Une analyse complète basée sur des estimations biocomputationnelles et immunologiques a permis d’indiquer le développement de la maladie lié à l’ubiquitination. Il a été observé que l’infection post-SRAS-CoV-2, l’expression du gène de l’ubiquitine altérée. Cette découverte était basée sur le rapport d’autopsie du poumon d’individus infectés par le SRAS-CoV-2.
Les cellules A549 transfectées avec le SRAS-CoV-2 ont révélé une altération des profils d’expression de l’ubiquitine. Cette observation a été validée de manière dépendante du temps. Un niveau plus élevé d’expression d’ubiquitine a été trouvé dans l’histologie immunitaire après l’infection par le SRAS-CoV-2, qui était liée aux réponses immunitaires.
Fait intéressant, les leucocytes sanguins des individus infectés par le SRAS-CoV-2 ont indiqué une régulation à la hausse significative de la voie associée à l’ubiquitine. Les auteurs ont trouvé une forte corrélation négative entre les niveaux de clusters d’ubiquitine et les réactions inflammatoires. Il s’agit d’un résultat favorable pour les patients atteints de COVID-19, en raison d’une infiltration et d’une réponse immunitaire améliorées.
La stratification de l’ubiquitination s’est avérée être un différenciateur favorable pour les patients COVID-19, qui était associé à des différences significatives dans les indicateurs inflammatoires cliniques, les taux d’occupation des soins intensifs et la probabilité de ventilation mécanique.

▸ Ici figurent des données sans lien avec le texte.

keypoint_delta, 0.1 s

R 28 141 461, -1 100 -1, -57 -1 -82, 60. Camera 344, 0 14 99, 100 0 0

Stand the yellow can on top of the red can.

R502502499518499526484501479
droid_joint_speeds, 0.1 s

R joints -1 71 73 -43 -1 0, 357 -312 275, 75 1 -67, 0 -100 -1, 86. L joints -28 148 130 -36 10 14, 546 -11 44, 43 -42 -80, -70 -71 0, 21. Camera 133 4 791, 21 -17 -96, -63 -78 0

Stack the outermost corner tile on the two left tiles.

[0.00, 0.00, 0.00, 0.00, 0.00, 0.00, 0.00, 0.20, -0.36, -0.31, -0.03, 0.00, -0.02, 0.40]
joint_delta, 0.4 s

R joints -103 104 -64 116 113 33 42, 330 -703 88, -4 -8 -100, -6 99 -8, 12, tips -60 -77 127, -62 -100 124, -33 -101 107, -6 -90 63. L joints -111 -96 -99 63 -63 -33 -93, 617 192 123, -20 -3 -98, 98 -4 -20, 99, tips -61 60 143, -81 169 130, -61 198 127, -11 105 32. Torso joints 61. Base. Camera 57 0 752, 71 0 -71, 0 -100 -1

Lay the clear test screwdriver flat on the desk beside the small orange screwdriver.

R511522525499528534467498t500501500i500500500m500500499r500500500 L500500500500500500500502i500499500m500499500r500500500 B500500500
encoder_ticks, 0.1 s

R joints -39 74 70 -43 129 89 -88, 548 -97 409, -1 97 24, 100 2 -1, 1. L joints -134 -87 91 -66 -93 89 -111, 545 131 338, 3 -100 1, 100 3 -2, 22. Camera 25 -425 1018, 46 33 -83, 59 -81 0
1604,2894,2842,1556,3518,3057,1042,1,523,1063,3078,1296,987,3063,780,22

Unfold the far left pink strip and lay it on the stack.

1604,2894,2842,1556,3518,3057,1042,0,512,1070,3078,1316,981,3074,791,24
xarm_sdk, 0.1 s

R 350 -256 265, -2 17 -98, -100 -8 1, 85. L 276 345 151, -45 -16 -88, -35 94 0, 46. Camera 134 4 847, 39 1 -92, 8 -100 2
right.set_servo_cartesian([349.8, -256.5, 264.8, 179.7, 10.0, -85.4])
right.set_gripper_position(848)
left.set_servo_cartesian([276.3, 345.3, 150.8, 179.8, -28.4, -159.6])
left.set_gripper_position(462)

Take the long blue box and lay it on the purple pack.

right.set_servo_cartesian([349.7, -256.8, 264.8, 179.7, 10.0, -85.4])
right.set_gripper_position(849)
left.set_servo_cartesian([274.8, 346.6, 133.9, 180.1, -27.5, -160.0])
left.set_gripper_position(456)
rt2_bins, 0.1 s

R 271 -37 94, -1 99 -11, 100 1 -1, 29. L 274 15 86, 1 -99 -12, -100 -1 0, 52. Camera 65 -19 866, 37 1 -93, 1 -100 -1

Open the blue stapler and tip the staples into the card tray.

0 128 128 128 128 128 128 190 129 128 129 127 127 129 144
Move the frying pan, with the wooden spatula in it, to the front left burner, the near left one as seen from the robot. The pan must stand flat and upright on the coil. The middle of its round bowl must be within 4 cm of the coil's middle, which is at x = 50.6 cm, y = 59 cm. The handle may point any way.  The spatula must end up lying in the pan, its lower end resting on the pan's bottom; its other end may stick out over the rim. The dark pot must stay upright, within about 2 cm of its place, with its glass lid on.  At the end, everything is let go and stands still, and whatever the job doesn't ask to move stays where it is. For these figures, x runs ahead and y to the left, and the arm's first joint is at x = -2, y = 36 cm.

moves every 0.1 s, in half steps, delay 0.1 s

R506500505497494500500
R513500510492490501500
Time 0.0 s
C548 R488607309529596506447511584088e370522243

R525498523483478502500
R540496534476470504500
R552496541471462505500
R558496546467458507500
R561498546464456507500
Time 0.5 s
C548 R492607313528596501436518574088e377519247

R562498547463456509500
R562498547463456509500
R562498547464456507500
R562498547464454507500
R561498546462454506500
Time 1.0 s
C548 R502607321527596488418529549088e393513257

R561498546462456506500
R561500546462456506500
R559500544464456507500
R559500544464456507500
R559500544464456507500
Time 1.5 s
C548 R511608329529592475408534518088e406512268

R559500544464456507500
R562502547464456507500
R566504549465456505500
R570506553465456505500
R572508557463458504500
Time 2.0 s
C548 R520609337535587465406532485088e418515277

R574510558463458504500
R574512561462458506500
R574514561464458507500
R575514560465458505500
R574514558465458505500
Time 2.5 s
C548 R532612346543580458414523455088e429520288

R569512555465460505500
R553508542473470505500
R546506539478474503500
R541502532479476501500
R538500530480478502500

L’ubiquitination élevée des patients COVID-19 était fortement corrélée avec des résultats positifs et des états inflammatoires réduits.
Le syndrome inflammatoire clinique a été évalué à l’aide d’indicateurs tels que la ferritine, les D-dimères et les protéines C-réactives. Un cluster d’ubiquitine plus élevé représentait une inflammation plus faible, alors qu’un cluster d’ubiquitine faible était associé à un mauvais pronostic. Le cluster à haute ubiquitine représentait des infiltrations plus élevées de lymphocytes T, de lymphocytes B et de cellules dendritiques. En revanche, une ubiquitination plus faible était liée à l’amélioration des cellules épithéliales, des basophiles, des plaquettes, des neutrophiles et des cellules endothéliales.
L’annotation d’enrichissement de la voie de l’ontologie génique, ainsi que les gènes régulés positivement associés à des groupes à forte ubiquitination, se sont révélés être impliqués dans la réponse immunitaire basée sur les lymphocytes T. La régulation à la hausse des gènes de faible ubiquitination était impliquée dans la régulation positive de la médiation des neutrophiles et la régulation négative de la signalisation médiée par les cytokines. Chez les patients COVID-19 gravement infectés, des niveaux élevés de neutrophiles ont été trouvés, ce qui pourrait être dû à la formation de pièges extracellulaires de neutrophiles.
Des modèles de risque moléculaires ont été développés sur la base de six biomarqueurs, dont trois facteurs de risque (CYSTM1, GLDN et PCOLCE2) et trois facteurs de protection (SDSL, SEZ6L et TNFRSF18). Ils ont été utilisés pour évaluer le pronostic de la maladie.
conclusion
Les résultats de l’étude actuelle ont fortement indiqué que des niveaux plus élevés d’ubiquitine pourraient agir comme un facteur protecteur chez les patients infectés par le SRAS-CoV-2. Sur la base du criblage de biomarqueurs, de la stratification pronostique et de la construction d’un modèle de risque, les scientifiques ont pu faire la lumière sur le développement d’interventions cliniques prometteuses et la gestion de la maladie.